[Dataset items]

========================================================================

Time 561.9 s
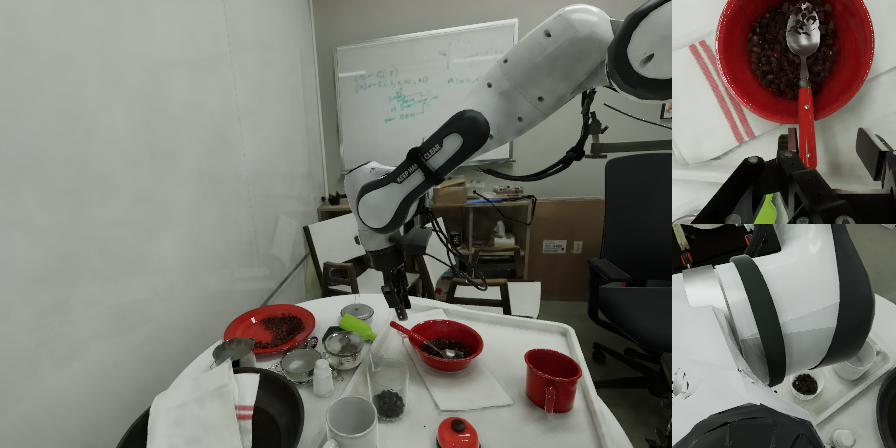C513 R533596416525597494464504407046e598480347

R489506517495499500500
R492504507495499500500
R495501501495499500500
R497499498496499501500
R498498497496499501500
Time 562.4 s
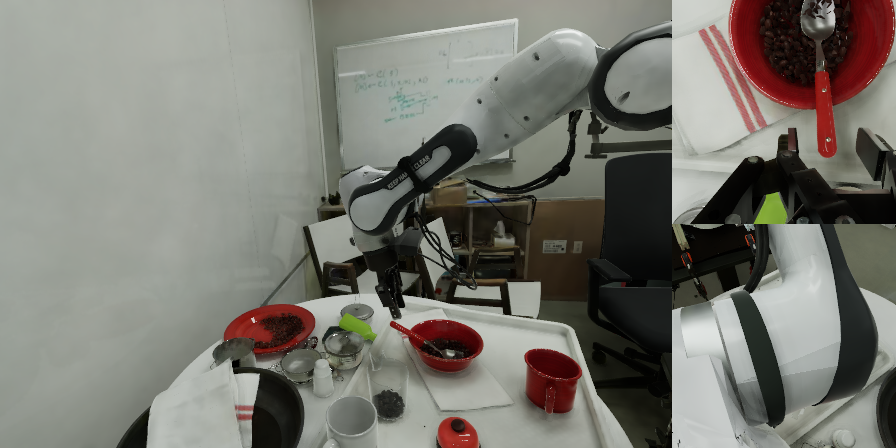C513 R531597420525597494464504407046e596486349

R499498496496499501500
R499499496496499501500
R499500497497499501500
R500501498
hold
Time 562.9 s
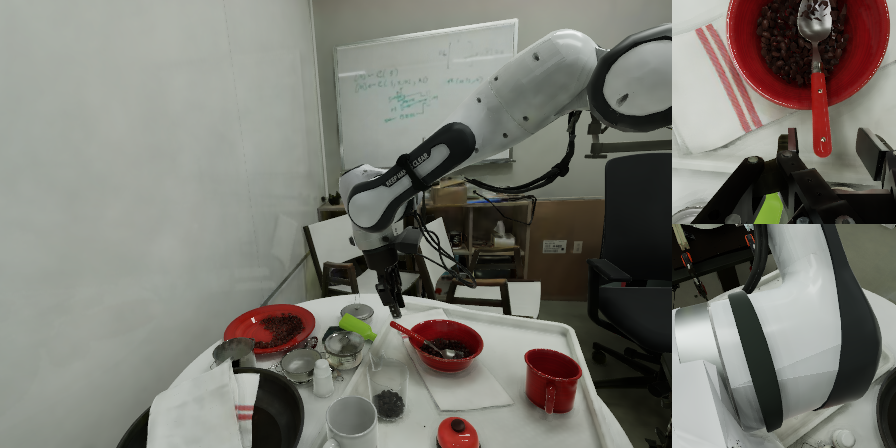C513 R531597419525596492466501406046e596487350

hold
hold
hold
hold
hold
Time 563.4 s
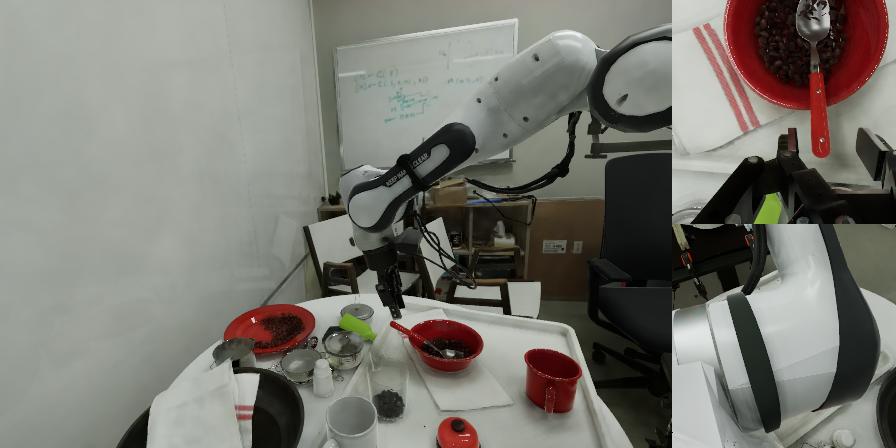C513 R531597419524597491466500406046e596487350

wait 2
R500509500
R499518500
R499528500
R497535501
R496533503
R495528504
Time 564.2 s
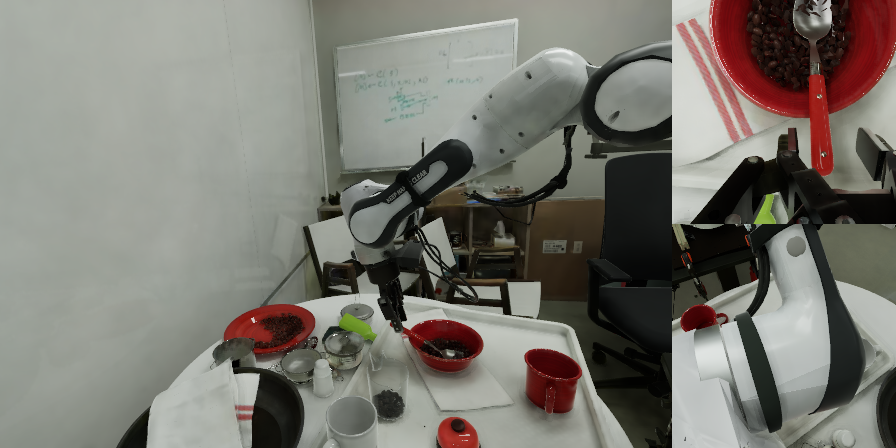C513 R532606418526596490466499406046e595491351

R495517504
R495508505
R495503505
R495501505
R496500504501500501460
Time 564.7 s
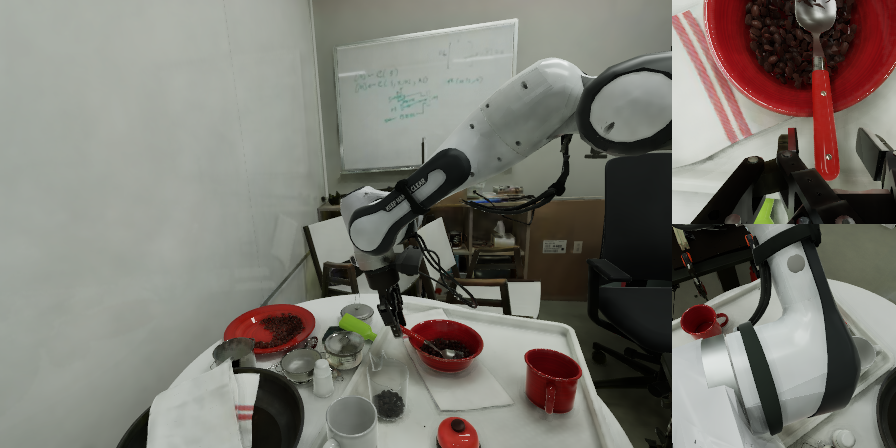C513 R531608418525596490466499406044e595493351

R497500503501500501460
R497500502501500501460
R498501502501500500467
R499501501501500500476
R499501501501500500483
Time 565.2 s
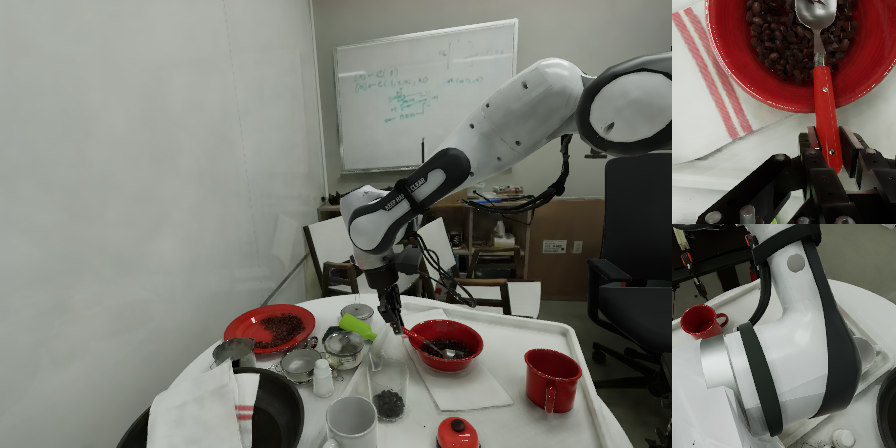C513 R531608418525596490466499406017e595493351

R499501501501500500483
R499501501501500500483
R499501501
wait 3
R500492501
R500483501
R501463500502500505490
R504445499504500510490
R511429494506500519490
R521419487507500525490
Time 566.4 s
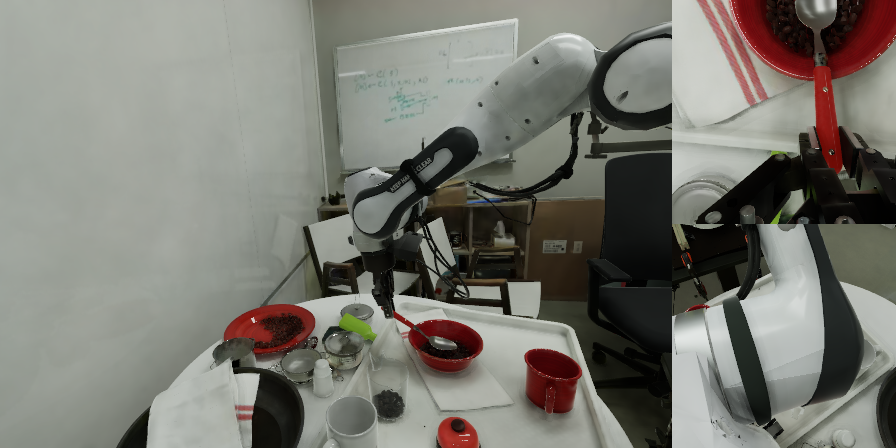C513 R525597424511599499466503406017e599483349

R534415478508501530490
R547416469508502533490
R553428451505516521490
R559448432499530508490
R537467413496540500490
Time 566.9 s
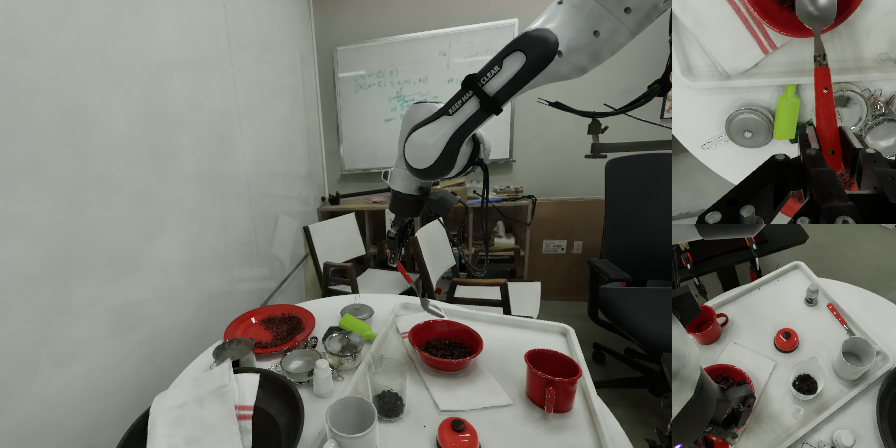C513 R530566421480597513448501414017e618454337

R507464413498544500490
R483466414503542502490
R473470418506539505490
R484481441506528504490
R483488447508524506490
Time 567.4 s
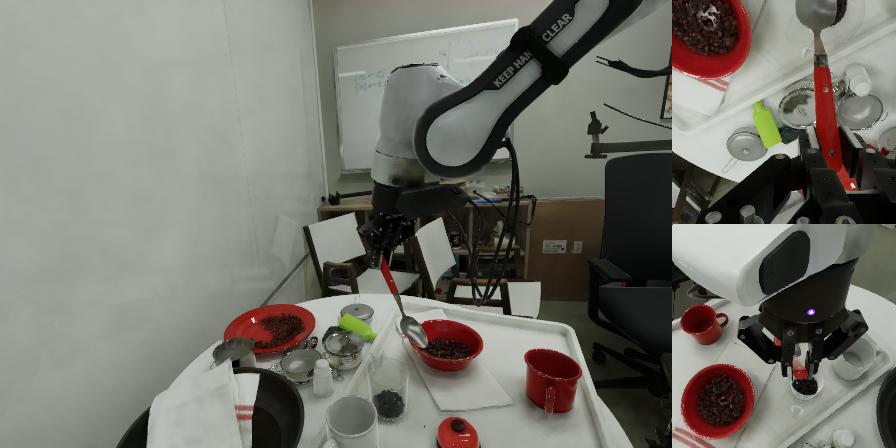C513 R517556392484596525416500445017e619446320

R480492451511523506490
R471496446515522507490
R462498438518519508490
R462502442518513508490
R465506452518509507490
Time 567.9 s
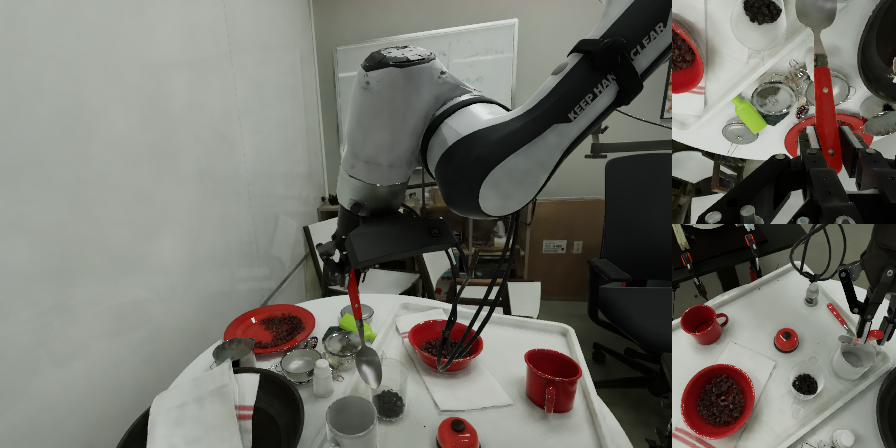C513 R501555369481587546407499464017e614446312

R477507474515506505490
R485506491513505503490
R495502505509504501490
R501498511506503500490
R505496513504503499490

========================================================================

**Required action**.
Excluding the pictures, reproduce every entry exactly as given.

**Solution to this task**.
Time 561.9 s
C513 R533596416525597494464504407046e598480347

R489506517495499500500
R492504507495499500500
R495501501495499500500
R497499498496499501500
R498498497496499501500
Time 562.4 s
C513 R531597420525597494464504407046e596486349

R499498496496499501500
R499499496496499501500
R499500497497499501500
R500501498
hold
Time 562.9 s
C513 R531597419525596492466501406046e596487350

hold
hold
hold
hold
hold
Time 563.4 s
C513 R531597419524597491466500406046e596487350

wait 2
R500509500
R499518500
R499528500
R497535501
R496533503
R495528504
Time 564.2 s
C513 R532606418526596490466499406046e595491351

R495517504
R495508505
R495503505
R495501505
R496500504501500501460
Time 564.7 s
C513 R531608418525596490466499406044e595493351

R497500503501500501460
R497500502501500501460
R498501502501500500467
R499501501501500500476
R499501501501500500483
Time 565.2 s
C513 R531608418525596490466499406017e595493351

R499501501501500500483
R499501501501500500483
R499501501
wait 3
R500492501
R500483501
R501463500502500505490
R504445499504500510490
R511429494506500519490
R521419487507500525490
Time 566.4 s
C513 R525597424511599499466503406017e599483349

R534415478508501530490
R547416469508502533490
R553428451505516521490
R559448432499530508490
R537467413496540500490
Time 566.9 s
C513 R530566421480597513448501414017e618454337

R507464413498544500490
R483466414503542502490
R473470418506539505490
R484481441506528504490
R483488447508524506490
Time 567.4 s
C513 R517556392484596525416500445017e619446320

R480492451511523506490
R471496446515522507490
R462498438518519508490
R462502442518513508490
R465506452518509507490
Time 567.9 s
C513 R501555369481587546407499464017e614446312

R477507474515506505490
R485506491513505503490
R495502505509504501490
R501498511506503500490
R505496513504503499490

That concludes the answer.